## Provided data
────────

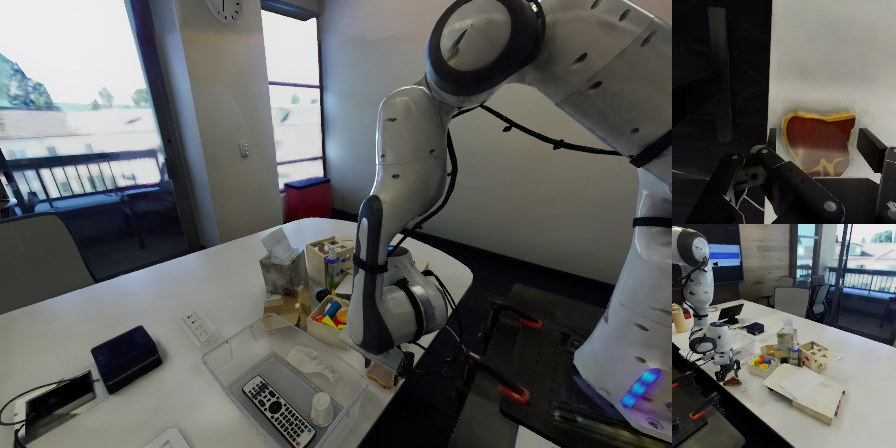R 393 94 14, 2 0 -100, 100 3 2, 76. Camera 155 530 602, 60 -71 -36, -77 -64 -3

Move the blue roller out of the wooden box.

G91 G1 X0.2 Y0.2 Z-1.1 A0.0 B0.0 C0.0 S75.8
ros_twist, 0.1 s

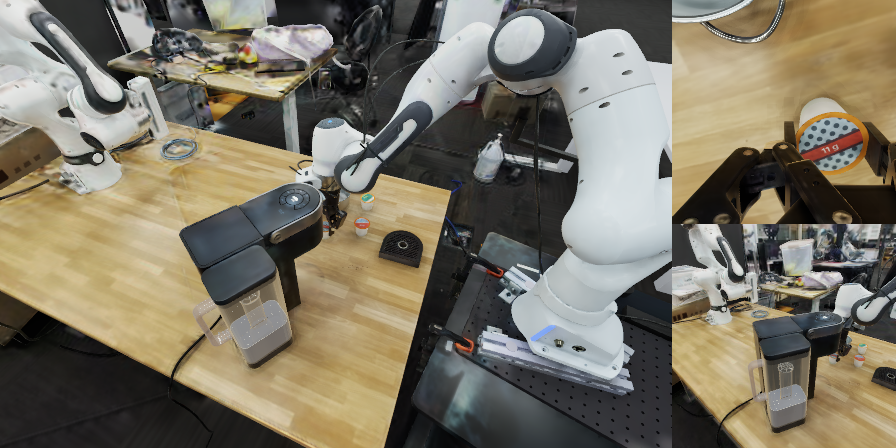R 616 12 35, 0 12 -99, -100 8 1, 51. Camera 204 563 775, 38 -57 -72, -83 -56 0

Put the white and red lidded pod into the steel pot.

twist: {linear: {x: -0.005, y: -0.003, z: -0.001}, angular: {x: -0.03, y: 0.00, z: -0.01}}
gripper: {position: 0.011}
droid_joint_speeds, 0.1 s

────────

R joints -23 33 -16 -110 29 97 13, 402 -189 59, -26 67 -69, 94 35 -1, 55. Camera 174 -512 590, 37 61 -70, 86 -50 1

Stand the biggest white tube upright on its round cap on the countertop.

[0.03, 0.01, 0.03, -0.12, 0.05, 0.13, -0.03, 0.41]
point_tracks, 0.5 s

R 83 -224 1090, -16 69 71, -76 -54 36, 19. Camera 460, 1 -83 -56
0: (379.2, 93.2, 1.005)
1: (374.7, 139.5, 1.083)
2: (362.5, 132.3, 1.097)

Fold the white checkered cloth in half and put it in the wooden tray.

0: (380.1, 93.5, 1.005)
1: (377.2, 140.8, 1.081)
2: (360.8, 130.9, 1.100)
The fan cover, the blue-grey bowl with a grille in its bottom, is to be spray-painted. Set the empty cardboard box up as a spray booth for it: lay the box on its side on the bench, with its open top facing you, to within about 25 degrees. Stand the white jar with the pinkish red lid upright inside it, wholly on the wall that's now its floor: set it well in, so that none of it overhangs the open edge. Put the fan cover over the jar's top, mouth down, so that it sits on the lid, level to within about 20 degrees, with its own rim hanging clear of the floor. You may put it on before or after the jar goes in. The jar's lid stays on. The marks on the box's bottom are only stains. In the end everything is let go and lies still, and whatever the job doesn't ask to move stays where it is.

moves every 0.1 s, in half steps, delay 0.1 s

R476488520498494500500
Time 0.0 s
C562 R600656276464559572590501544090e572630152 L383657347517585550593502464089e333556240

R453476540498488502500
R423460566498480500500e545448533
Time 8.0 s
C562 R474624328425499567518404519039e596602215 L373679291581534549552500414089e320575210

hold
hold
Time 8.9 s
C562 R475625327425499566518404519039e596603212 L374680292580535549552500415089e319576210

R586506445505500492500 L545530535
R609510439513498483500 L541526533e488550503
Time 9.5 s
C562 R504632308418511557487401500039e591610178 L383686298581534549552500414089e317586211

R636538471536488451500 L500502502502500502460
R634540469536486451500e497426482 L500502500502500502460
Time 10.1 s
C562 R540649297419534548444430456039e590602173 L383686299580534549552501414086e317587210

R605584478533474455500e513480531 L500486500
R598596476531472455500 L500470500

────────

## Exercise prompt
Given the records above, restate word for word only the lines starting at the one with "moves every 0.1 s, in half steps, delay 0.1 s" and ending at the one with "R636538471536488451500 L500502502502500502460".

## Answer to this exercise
moves every 0.1 s, in half steps, delay 0.1 s

R476488520498494500500
Time 0.0 s
C562 R600656276464559572590501544090e572630152 L383657347517585550593502464089e333556240

R453476540498488502500
R423460566498480500500e545448533
Time 8.0 s
C562 R474624328425499567518404519039e596602215 L373679291581534549552500414089e320575210

hold
hold
Time 8.9 s
C562 R475625327425499566518404519039e596603212 L374680292580535549552500415089e319576210

R586506445505500492500 L545530535
R609510439513498483500 L541526533e488550503
Time 9.5 s
C562 R504632308418511557487401500039e591610178 L383686298581534549552500414089e317586211

R636538471536488451500 L500502502502500502460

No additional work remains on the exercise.